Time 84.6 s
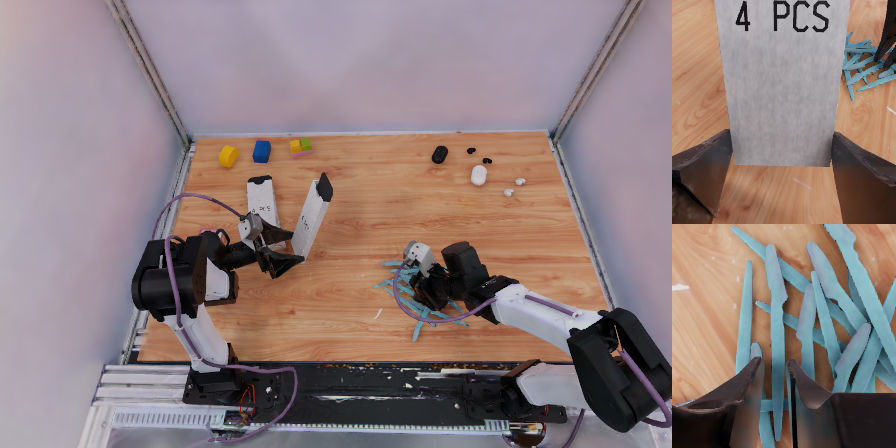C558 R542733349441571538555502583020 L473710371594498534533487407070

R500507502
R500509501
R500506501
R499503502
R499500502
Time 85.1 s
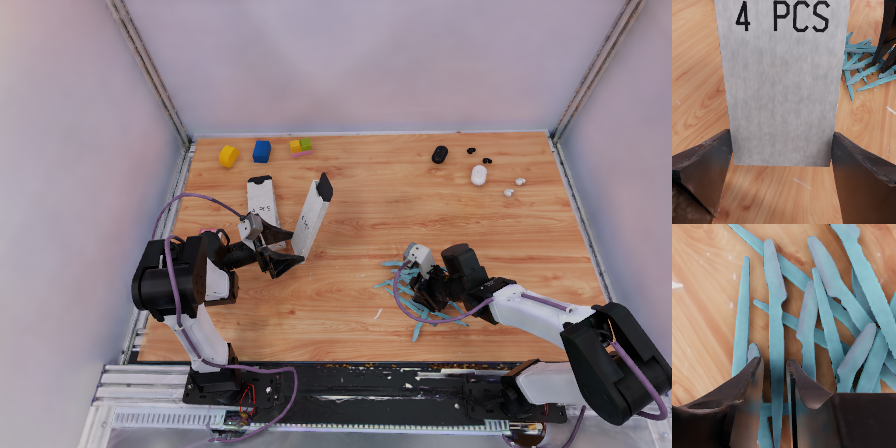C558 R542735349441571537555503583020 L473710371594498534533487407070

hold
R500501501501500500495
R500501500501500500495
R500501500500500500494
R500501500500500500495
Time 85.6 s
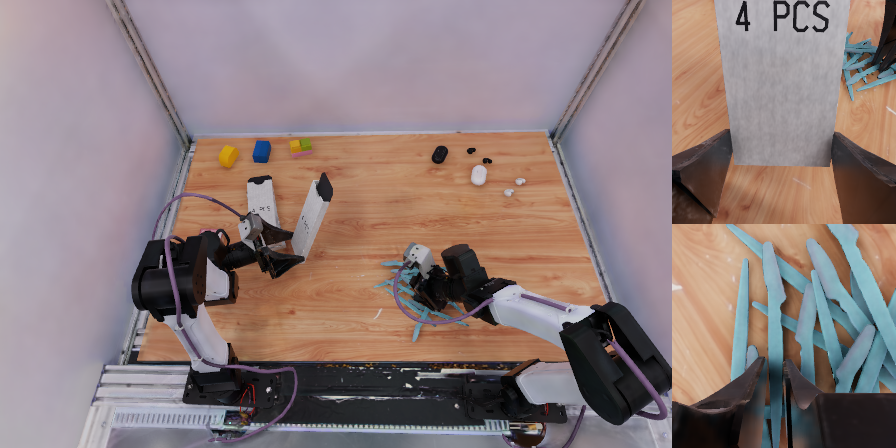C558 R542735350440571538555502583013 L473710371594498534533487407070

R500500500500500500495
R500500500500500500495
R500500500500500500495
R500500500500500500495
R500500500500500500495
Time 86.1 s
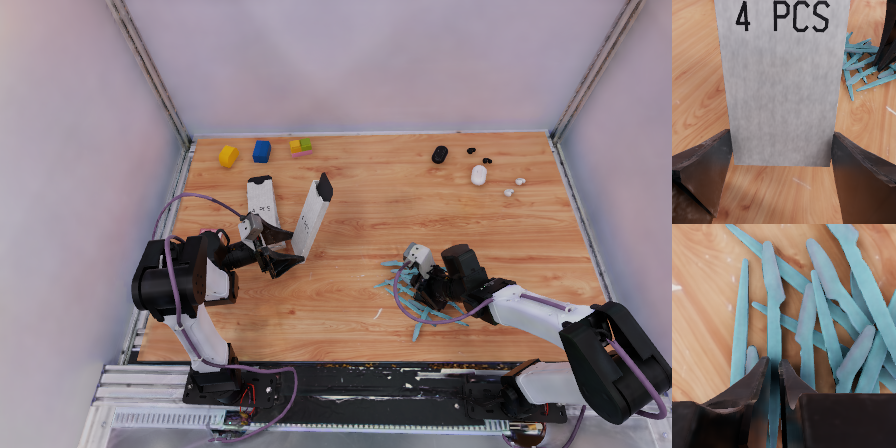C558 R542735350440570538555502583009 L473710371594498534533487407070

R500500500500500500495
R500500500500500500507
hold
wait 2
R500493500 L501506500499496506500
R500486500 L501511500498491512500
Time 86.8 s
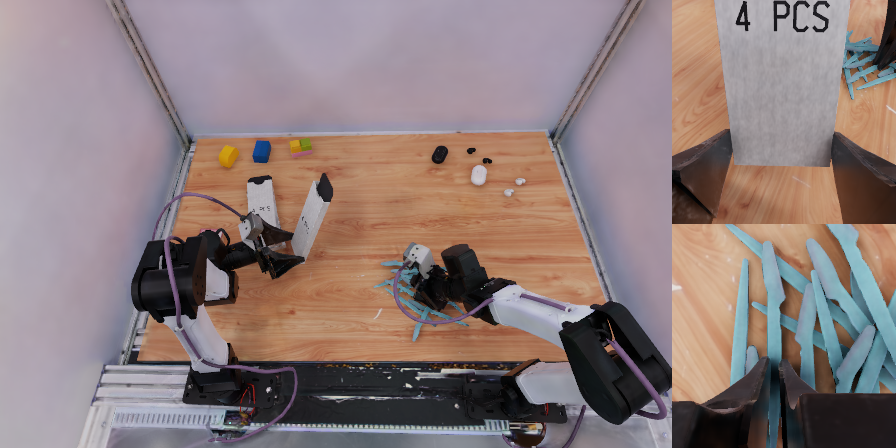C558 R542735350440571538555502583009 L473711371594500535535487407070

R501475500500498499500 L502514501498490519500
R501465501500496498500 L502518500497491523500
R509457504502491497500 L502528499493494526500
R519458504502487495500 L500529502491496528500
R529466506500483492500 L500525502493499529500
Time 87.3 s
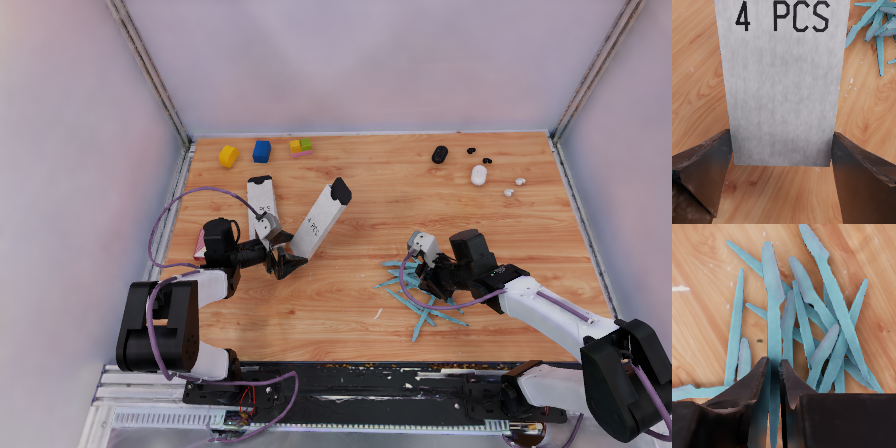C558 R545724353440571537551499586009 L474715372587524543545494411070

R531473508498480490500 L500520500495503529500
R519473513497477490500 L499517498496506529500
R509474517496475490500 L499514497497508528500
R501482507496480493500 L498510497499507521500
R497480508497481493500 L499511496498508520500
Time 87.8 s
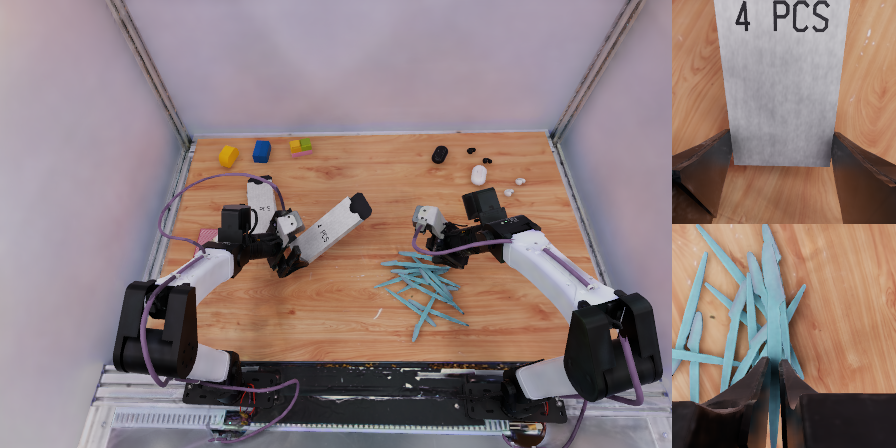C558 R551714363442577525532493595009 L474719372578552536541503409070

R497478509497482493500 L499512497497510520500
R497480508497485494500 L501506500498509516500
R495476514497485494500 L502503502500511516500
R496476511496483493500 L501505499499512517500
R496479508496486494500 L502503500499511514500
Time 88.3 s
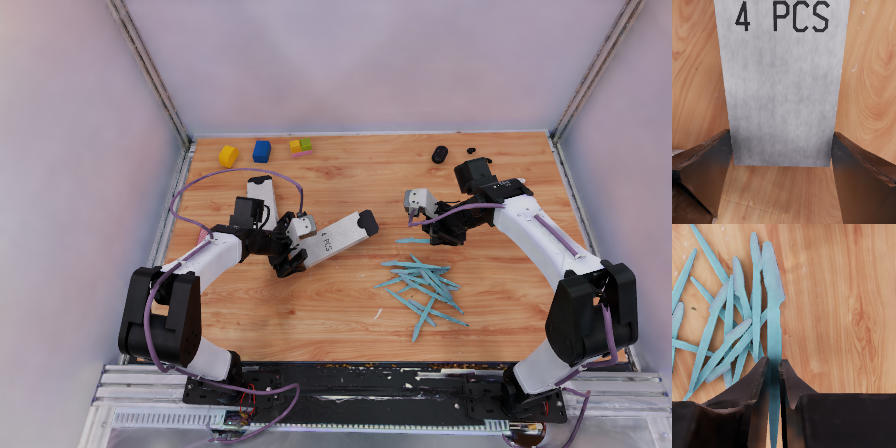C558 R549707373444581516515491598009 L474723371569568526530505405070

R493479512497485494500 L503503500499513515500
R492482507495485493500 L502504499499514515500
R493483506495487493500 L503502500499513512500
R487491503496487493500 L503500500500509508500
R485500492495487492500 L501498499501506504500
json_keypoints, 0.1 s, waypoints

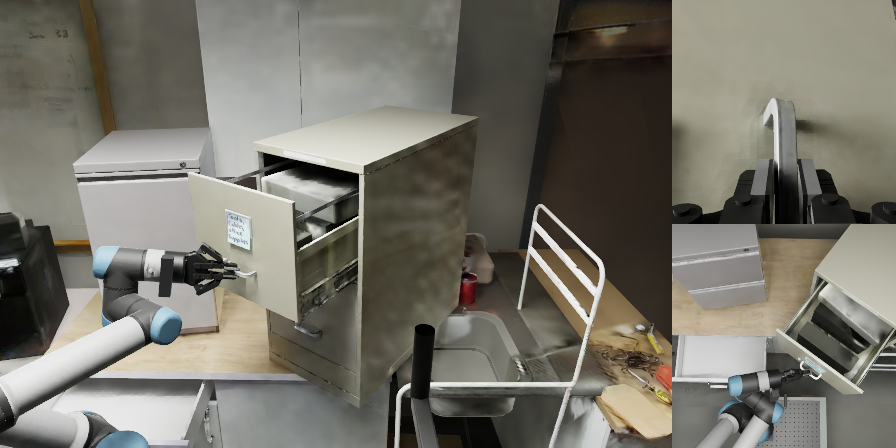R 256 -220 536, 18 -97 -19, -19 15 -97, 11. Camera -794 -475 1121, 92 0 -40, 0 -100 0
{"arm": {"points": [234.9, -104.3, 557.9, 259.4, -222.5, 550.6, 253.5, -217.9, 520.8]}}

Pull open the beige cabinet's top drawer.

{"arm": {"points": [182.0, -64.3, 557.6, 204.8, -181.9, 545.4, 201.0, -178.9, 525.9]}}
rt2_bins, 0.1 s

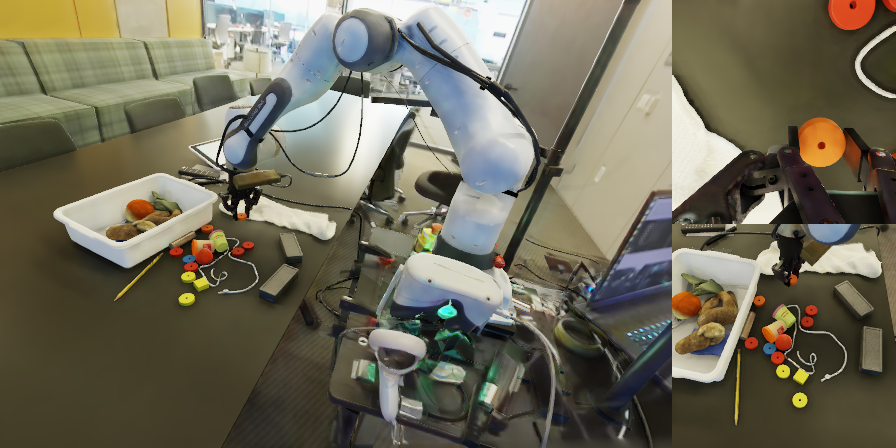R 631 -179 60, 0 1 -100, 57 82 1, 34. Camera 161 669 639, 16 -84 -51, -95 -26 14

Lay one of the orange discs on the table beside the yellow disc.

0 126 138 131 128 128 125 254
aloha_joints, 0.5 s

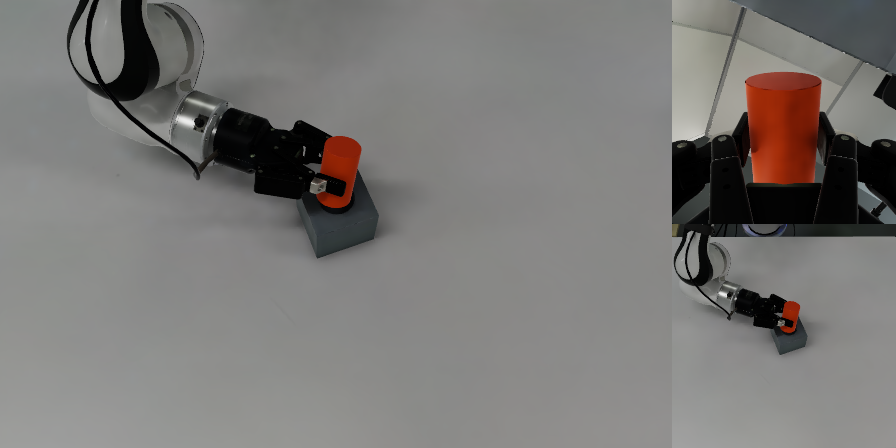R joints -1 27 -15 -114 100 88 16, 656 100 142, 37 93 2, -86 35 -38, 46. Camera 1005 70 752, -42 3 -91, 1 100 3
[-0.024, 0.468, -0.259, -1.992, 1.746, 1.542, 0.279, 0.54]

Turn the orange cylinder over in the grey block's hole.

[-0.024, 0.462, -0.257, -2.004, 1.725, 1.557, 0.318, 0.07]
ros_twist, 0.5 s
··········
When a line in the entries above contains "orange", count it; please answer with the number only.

2